A young journalist, whose only connection to the incident is her overheated social conscience, fights to save the nine youths from the electric chair, redeem the girl who repents her lie, and make amends for her own past.
Stirring racism, sexism, and anti-Semitism into an explosive brew, Scottsboro is a novel of a shocking injustice that reverberated around the world.
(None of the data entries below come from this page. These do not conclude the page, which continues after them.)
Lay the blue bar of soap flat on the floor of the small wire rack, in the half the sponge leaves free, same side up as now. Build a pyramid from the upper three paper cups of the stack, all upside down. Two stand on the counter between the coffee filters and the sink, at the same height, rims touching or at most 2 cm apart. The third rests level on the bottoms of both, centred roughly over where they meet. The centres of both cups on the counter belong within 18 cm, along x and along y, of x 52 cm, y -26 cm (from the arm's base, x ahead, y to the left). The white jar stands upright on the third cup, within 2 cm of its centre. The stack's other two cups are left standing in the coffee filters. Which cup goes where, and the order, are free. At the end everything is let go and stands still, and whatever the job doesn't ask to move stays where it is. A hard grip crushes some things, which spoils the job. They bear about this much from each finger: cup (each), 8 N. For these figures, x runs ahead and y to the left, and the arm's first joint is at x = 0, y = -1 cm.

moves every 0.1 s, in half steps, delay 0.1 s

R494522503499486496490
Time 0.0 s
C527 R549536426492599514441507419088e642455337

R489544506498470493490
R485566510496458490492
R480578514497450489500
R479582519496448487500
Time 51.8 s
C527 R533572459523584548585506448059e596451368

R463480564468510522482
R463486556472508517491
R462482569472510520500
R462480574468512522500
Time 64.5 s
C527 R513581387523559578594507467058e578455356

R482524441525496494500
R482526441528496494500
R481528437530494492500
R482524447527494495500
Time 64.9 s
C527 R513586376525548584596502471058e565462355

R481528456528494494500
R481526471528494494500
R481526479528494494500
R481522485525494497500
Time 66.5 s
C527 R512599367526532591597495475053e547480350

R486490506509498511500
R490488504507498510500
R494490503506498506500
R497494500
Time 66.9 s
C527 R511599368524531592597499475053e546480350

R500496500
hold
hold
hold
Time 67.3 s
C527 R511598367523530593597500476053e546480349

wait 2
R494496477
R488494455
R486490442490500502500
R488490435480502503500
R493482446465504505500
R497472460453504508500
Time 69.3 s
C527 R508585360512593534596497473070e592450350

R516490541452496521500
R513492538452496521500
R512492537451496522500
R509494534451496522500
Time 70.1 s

'A fine novel . . . Anyone who wants to appreciate the scale of the miracle that a black man has been elected president of the United States should sit down with Scottsboro' Lionel Shriver
PUBLISHERS WEEKLY
Set in 1931's Jim Crow South, Feldman's dramatization of the infamous Scottsboro case makes for bleak, if familiar, reading. Alice Whittier, an ambitious, crusading journalist at the left-wing New York City publication The New Order, covers the arrest of nine young African-American men in Scottsboro, Ala., for the alleged rapes of two white prostitutes. Four days later, the Alabama courts have tried and sentenced eight to die. With a keen sense of drama, Feldman follows the story as worldwide indignation grows, and the case bogs down in appeals and retrials before an eventual hearing by the U.S. Supreme Court. Through it all, Alice, the only woman journalist on the story, reports the events in gruesome detail, conducts her trust-funded life and quiets some rattling family skeletons. She emerges as a satisfyingly fleshed-out character, as does syphilitic, guilt-ridden accuser Ruby Bates. But the best thing about the novel is the detailed, matter-of-fact way in which it recreates Alice and Ruby's milieus both of which are removed, in very different ways, from the world of the accused. What emerges is a raw sense of alienation and collision, with the novel's true protagonists mostly offscreen.